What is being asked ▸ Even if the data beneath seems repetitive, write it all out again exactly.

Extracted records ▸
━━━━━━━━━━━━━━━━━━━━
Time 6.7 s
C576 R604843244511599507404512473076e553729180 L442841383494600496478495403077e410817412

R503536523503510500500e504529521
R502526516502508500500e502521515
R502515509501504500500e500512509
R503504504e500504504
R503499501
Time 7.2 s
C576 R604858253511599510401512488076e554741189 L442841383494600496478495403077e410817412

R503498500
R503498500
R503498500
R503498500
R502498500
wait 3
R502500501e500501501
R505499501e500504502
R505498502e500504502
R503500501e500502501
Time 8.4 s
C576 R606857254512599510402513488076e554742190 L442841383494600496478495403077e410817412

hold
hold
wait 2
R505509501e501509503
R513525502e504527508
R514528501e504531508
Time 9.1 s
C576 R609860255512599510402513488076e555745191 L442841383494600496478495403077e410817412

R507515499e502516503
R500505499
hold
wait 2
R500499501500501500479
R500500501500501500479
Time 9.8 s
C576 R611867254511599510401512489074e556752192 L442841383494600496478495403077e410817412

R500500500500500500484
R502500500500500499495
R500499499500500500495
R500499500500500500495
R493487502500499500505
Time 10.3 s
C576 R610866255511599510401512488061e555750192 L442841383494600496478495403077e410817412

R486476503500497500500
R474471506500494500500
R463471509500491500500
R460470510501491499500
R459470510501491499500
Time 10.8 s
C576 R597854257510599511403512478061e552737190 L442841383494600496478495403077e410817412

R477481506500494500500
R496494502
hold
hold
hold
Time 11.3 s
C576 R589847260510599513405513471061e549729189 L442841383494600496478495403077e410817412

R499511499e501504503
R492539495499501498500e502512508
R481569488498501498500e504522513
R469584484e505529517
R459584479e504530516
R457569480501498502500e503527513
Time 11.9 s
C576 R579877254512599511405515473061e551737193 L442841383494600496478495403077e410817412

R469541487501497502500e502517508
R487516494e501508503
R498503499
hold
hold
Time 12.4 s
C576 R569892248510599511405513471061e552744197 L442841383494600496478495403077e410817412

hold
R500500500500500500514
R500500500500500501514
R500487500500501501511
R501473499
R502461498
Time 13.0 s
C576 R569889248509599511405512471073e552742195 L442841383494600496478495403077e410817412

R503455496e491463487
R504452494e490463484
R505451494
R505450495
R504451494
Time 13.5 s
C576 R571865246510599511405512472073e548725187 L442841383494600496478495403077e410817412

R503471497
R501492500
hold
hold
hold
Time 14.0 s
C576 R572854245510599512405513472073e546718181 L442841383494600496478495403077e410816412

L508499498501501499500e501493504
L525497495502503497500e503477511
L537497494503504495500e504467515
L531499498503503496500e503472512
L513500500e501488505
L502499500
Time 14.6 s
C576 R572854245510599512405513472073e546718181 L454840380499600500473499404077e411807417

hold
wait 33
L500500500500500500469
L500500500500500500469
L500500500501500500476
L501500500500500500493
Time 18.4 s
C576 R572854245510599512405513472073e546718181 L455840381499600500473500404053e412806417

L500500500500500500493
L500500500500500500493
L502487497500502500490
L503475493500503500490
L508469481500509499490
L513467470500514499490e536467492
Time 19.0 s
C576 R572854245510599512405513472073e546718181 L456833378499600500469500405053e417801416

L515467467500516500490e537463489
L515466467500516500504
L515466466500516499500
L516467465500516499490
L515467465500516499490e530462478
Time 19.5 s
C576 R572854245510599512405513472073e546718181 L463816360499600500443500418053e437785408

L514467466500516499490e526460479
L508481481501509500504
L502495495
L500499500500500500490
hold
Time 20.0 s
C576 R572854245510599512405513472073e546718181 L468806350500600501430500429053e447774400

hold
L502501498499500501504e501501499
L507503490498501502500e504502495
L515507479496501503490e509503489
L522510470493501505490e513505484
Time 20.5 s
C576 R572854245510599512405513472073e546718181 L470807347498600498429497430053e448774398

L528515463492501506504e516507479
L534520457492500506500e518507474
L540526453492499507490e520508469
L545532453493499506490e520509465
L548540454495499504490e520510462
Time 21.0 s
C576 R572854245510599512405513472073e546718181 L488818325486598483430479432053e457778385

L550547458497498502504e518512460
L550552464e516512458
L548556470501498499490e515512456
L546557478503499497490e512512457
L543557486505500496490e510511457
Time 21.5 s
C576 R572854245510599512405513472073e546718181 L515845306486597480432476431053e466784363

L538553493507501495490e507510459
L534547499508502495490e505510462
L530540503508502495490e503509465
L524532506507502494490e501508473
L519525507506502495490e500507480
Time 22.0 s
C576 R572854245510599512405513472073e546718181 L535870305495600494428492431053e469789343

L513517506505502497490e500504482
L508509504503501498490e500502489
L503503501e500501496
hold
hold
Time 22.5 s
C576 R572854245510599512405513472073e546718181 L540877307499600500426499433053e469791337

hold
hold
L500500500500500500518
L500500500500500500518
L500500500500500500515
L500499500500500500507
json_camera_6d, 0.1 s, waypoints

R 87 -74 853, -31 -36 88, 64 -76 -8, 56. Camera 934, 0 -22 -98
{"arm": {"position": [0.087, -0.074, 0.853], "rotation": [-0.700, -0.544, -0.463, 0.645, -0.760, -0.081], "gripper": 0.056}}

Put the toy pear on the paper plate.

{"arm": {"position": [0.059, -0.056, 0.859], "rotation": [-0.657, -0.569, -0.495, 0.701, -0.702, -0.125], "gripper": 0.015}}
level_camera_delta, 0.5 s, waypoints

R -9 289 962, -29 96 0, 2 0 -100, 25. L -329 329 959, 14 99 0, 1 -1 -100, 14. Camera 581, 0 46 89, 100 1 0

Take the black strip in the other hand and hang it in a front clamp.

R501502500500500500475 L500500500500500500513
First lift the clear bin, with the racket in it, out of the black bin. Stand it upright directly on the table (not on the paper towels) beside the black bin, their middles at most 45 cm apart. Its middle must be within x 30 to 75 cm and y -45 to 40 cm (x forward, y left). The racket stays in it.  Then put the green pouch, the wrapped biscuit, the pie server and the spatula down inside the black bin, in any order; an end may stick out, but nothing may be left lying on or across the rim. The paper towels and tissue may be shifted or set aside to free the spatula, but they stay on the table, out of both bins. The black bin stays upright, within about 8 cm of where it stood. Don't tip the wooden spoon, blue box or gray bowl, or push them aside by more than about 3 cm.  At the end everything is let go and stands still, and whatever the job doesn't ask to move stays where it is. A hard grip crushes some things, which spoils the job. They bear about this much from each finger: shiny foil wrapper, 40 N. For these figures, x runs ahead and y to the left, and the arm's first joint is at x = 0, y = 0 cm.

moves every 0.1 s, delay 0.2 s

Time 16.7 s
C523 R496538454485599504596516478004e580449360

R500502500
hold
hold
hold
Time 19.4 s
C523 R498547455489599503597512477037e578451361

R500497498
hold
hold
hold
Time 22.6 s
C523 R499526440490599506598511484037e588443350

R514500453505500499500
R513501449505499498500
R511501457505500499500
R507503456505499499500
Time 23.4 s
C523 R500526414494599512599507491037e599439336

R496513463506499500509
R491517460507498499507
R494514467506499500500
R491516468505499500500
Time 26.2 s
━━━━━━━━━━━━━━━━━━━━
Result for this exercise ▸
Time 6.7 s
C576 R604843244511599507404512473076e553729180 L442841383494600496478495403077e410817412

R503536523503510500500e504529521
R502526516502508500500e502521515
R502515509501504500500e500512509
R503504504e500504504
R503499501
Time 7.2 s
C576 R604858253511599510401512488076e554741189 L442841383494600496478495403077e410817412

R503498500
R503498500
R503498500
R503498500
R502498500
wait 3
R502500501e500501501
R505499501e500504502
R505498502e500504502
R503500501e500502501
Time 8.4 s
C576 R606857254512599510402513488076e554742190 L442841383494600496478495403077e410817412

hold
hold
wait 2
R505509501e501509503
R513525502e504527508
R514528501e504531508
Time 9.1 s
C576 R609860255512599510402513488076e555745191 L442841383494600496478495403077e410817412

R507515499e502516503
R500505499
hold
wait 2
R500499501500501500479
R500500501500501500479
Time 9.8 s
C576 R611867254511599510401512489074e556752192 L442841383494600496478495403077e410817412

R500500500500500500484
R502500500500500499495
R500499499500500500495
R500499500500500500495
R493487502500499500505
Time 10.3 s
C576 R610866255511599510401512488061e555750192 L442841383494600496478495403077e410817412

R486476503500497500500
R474471506500494500500
R463471509500491500500
R460470510501491499500
R459470510501491499500
Time 10.8 s
C576 R597854257510599511403512478061e552737190 L442841383494600496478495403077e410817412

R477481506500494500500
R496494502
hold
hold
hold
Time 11.3 s
C576 R589847260510599513405513471061e549729189 L442841383494600496478495403077e410817412

R499511499e501504503
R492539495499501498500e502512508
R481569488498501498500e504522513
R469584484e505529517
R459584479e504530516
R457569480501498502500e503527513
Time 11.9 s
C576 R579877254512599511405515473061e551737193 L442841383494600496478495403077e410817412

R469541487501497502500e502517508
R487516494e501508503
R498503499
hold
hold
Time 12.4 s
C576 R569892248510599511405513471061e552744197 L442841383494600496478495403077e410817412

hold
R500500500500500500514
R500500500500500501514
R500487500500501501511
R501473499
R502461498
Time 13.0 s
C576 R569889248509599511405512471073e552742195 L442841383494600496478495403077e410817412

R503455496e491463487
R504452494e490463484
R505451494
R505450495
R504451494
Time 13.5 s
C576 R571865246510599511405512472073e548725187 L442841383494600496478495403077e410817412

R503471497
R501492500
hold
hold
hold
Time 14.0 s
C576 R572854245510599512405513472073e546718181 L442841383494600496478495403077e410816412

L508499498501501499500e501493504
L525497495502503497500e503477511
L537497494503504495500e504467515
L531499498503503496500e503472512
L513500500e501488505
L502499500
Time 14.6 s
C576 R572854245510599512405513472073e546718181 L454840380499600500473499404077e411807417

hold
wait 33
L500500500500500500469
L500500500500500500469
L500500500501500500476
L501500500500500500493
Time 18.4 s
C576 R572854245510599512405513472073e546718181 L455840381499600500473500404053e412806417

L500500500500500500493
L500500500500500500493
L502487497500502500490
L503475493500503500490
L508469481500509499490
L513467470500514499490e536467492
Time 19.0 s
C576 R572854245510599512405513472073e546718181 L456833378499600500469500405053e417801416

L515467467500516500490e537463489
L515466467500516500504
L515466466500516499500
L516467465500516499490
L515467465500516499490e530462478
Time 19.5 s
C576 R572854245510599512405513472073e546718181 L463816360499600500443500418053e437785408

L514467466500516499490e526460479
L508481481501509500504
L502495495
L500499500500500500490
hold
Time 20.0 s
C576 R572854245510599512405513472073e546718181 L468806350500600501430500429053e447774400

hold
L502501498499500501504e501501499
L507503490498501502500e504502495
L515507479496501503490e509503489
L522510470493501505490e513505484
Time 20.5 s
C576 R572854245510599512405513472073e546718181 L470807347498600498429497430053e448774398

L528515463492501506504e516507479
L534520457492500506500e518507474
L540526453492499507490e520508469
L545532453493499506490e520509465
L548540454495499504490e520510462
Time 21.0 s
C576 R572854245510599512405513472073e546718181 L488818325486598483430479432053e457778385

L550547458497498502504e518512460
L550552464e516512458
L548556470501498499490e515512456
L546557478503499497490e512512457
L543557486505500496490e510511457
Time 21.5 s
C576 R572854245510599512405513472073e546718181 L515845306486597480432476431053e466784363

L538553493507501495490e507510459
L534547499508502495490e505510462
L530540503508502495490e503509465
L524532506507502494490e501508473
L519525507506502495490e500507480
Time 22.0 s
C576 R572854245510599512405513472073e546718181 L535870305495600494428492431053e469789343

L513517506505502497490e500504482
L508509504503501498490e500502489
L503503501e500501496
hold
hold
Time 22.5 s
C576 R572854245510599512405513472073e546718181 L540877307499600500426499433053e469791337

hold
hold
L500500500500500500518
L500500500500500500518
L500500500500500500515
L500499500500500500507
json_camera_6d, 0.1 s, waypoints

R 87 -74 853, -31 -36 88, 64 -76 -8, 56. Camera 934, 0 -22 -98
{"arm": {"position": [0.087, -0.074, 0.853], "rotation": [-0.700, -0.544, -0.463, 0.645, -0.760, -0.081], "gripper": 0.056}}

Put the toy pear on the paper plate.

{"arm": {"position": [0.059, -0.056, 0.859], "rotation": [-0.657, -0.569, -0.495, 0.701, -0.702, -0.125], "gripper": 0.015}}
level_camera_delta, 0.5 s, waypoints

R -9 289 962, -29 96 0, 2 0 -100, 25. L -329 329 959, 14 99 0, 1 -1 -100, 14. Camera 581, 0 46 89, 100 1 0

Take the black strip in the other hand and hang it in a front clamp.

R501502500500500500475 L500500500500500500513
First lift the clear bin, with the racket in it, out of the black bin. Stand it upright directly on the table (not on the paper towels) beside the black bin, their middles at most 45 cm apart. Its middle must be within x 30 to 75 cm and y -45 to 40 cm (x forward, y left). The racket stays in it.  Then put the green pouch, the wrapped biscuit, the pie server and the spatula down inside the black bin, in any order; an end may stick out, but nothing may be left lying on or across the rim. The paper towels and tissue may be shifted or set aside to free the spatula, but they stay on the table, out of both bins. The black bin stays upright, within about 8 cm of where it stood. Don't tip the wooden spoon, blue box or gray bowl, or push them aside by more than about 3 cm.  At the end everything is let go and stands still, and whatever the job doesn't ask to move stays where it is. A hard grip crushes some things, which spoils the job. They bear about this much from each finger: shiny foil wrapper, 40 N. For these figures, x runs ahead and y to the left, and the arm's first joint is at x = 0, y = 0 cm.

moves every 0.1 s, delay 0.2 s

Time 16.7 s
C523 R496538454485599504596516478004e580449360

R500502500
hold
hold
hold
Time 19.4 s
C523 R498547455489599503597512477037e578451361

R500497498
hold
hold
hold
Time 22.6 s
C523 R499526440490599506598511484037e588443350

R514500453505500499500
R513501449505499498500
R511501457505500499500
R507503456505499499500
Time 23.4 s
C523 R500526414494599512599507491037e599439336

R496513463506499500509
R491517460507498499507
R494514467506499500500
R491516468505499500500
Time 26.2 s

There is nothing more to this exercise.